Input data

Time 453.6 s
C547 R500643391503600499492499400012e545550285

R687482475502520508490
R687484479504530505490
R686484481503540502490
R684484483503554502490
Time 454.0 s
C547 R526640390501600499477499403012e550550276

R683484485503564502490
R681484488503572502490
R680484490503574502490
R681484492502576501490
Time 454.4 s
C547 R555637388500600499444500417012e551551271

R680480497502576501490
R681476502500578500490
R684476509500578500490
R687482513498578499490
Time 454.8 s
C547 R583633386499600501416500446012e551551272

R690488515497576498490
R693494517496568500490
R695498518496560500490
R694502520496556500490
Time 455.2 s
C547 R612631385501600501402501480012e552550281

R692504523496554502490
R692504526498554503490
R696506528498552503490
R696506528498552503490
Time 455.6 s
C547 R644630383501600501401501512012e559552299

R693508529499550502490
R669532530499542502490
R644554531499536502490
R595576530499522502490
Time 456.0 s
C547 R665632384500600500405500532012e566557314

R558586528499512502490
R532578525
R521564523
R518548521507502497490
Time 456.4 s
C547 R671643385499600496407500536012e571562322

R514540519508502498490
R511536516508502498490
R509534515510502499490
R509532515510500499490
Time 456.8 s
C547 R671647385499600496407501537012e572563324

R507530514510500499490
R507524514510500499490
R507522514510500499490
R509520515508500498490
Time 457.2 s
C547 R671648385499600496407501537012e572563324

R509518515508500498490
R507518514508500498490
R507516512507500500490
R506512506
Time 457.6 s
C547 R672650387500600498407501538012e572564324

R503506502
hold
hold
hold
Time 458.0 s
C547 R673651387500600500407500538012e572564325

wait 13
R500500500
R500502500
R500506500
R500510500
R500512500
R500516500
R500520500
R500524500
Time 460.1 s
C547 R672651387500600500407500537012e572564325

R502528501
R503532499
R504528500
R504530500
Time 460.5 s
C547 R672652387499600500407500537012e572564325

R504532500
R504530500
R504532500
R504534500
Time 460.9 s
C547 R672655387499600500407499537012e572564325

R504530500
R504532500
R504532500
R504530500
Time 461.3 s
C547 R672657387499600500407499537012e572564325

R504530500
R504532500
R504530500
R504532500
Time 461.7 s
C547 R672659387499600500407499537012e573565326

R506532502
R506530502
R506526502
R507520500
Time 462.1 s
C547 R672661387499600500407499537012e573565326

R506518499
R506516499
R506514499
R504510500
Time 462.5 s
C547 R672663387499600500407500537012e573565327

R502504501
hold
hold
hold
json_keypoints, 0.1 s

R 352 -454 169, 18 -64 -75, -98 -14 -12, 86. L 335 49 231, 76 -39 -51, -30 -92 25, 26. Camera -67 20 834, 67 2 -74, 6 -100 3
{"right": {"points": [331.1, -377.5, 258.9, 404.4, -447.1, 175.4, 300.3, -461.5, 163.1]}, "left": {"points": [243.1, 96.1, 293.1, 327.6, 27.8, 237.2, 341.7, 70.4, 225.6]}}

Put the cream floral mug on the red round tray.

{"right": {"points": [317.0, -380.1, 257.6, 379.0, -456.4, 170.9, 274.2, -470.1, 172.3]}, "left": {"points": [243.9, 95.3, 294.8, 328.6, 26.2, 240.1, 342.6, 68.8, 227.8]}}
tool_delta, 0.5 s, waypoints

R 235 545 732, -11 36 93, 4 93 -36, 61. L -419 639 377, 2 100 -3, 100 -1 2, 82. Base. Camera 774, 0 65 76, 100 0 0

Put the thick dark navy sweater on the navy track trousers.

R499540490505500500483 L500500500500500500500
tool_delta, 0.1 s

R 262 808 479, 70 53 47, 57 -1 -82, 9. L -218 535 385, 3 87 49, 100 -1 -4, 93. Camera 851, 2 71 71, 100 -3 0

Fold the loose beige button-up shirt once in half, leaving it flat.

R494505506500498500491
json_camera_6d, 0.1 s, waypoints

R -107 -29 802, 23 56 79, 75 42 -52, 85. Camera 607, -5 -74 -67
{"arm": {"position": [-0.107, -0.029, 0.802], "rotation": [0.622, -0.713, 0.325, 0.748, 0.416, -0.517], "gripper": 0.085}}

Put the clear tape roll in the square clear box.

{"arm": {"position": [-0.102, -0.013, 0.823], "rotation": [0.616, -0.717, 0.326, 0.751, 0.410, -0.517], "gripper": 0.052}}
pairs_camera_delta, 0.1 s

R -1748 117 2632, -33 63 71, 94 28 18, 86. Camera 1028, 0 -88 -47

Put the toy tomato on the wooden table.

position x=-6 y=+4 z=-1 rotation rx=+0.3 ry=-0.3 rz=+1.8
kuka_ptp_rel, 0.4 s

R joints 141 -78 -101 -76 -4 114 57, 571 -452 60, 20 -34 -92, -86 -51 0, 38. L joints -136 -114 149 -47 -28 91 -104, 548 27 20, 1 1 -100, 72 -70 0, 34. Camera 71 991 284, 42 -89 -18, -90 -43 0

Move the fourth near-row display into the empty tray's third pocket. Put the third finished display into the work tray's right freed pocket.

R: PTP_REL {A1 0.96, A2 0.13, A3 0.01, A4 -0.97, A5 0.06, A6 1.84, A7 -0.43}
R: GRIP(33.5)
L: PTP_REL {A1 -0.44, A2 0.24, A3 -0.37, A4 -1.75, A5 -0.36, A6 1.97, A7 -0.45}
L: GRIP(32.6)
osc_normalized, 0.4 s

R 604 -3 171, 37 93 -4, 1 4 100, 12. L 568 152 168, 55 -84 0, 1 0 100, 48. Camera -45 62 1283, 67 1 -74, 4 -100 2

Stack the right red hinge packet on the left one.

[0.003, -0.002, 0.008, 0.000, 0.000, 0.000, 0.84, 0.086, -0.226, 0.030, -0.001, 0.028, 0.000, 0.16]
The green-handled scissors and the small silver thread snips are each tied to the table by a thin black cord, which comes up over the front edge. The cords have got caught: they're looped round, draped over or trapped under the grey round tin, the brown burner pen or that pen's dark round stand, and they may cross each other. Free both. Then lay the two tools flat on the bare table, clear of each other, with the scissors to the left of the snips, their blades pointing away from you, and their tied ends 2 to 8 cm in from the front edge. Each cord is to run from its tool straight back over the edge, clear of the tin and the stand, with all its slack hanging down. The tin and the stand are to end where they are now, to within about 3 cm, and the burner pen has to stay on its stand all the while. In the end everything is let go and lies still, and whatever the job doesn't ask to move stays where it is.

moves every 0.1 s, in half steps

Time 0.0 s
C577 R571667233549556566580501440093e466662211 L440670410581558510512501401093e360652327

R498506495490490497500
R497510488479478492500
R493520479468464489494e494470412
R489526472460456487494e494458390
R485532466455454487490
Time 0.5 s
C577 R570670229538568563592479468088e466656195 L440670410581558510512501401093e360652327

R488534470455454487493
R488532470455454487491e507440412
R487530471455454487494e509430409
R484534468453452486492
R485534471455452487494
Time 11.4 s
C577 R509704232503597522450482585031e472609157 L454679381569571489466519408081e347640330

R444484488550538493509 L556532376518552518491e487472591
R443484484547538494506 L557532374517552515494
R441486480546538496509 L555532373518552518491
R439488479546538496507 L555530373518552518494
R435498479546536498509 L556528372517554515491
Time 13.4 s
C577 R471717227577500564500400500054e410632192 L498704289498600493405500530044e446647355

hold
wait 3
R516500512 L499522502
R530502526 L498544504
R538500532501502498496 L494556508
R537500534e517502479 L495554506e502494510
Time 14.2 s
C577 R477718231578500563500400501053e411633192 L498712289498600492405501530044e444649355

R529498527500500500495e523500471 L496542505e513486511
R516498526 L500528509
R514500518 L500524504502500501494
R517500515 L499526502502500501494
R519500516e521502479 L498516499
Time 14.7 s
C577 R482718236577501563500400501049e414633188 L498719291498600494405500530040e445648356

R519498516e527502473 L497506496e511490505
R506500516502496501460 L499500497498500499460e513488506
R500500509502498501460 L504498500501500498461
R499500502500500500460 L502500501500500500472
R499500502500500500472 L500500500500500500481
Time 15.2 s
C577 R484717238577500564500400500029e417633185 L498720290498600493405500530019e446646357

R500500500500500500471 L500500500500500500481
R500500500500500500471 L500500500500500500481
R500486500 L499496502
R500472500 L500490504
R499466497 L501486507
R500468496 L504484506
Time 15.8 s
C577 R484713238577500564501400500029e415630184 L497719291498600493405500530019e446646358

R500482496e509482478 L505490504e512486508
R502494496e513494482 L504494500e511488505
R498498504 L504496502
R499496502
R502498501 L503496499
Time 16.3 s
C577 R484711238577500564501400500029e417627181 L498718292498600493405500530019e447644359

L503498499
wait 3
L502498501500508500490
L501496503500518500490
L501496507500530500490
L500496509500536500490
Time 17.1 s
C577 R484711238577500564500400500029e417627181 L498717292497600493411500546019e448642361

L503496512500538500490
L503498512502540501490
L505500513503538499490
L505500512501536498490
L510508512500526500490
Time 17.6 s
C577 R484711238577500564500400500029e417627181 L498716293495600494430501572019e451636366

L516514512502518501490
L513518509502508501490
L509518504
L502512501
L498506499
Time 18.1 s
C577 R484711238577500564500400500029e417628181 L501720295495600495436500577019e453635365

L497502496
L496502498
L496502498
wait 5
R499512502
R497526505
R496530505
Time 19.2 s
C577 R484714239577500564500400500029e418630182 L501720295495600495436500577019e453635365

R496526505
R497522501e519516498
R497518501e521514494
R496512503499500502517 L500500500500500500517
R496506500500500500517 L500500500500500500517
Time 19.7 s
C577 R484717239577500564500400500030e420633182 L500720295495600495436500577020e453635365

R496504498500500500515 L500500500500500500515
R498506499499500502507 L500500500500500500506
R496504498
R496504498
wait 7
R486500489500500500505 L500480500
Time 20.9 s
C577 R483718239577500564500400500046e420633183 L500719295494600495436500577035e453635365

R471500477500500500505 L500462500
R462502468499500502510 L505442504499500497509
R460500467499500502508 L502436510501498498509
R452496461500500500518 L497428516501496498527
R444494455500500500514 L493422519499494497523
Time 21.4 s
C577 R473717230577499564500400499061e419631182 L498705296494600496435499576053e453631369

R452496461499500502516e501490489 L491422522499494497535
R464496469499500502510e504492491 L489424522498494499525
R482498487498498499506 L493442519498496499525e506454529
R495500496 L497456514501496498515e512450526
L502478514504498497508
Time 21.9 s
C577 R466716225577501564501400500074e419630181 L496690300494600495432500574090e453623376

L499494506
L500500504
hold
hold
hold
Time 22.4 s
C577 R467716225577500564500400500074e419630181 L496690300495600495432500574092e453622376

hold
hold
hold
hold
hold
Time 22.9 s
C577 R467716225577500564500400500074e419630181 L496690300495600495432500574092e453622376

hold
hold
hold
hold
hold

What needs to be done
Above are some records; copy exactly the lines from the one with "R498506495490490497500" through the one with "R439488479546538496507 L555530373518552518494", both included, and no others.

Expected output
R498506495490490497500
R497510488479478492500
R493520479468464489494e494470412
R489526472460456487494e494458390
R485532466455454487490
Time 0.5 s
C577 R570670229538568563592479468088e466656195 L440670410581558510512501401093e360652327

R488534470455454487493
R488532470455454487491e507440412
R487530471455454487494e509430409
R484534468453452486492
R485534471455452487494
Time 11.4 s
C577 R509704232503597522450482585031e472609157 L454679381569571489466519408081e347640330

R444484488550538493509 L556532376518552518491e487472591
R443484484547538494506 L557532374517552515494
R441486480546538496509 L555532373518552518491
R439488479546538496507 L555530373518552518494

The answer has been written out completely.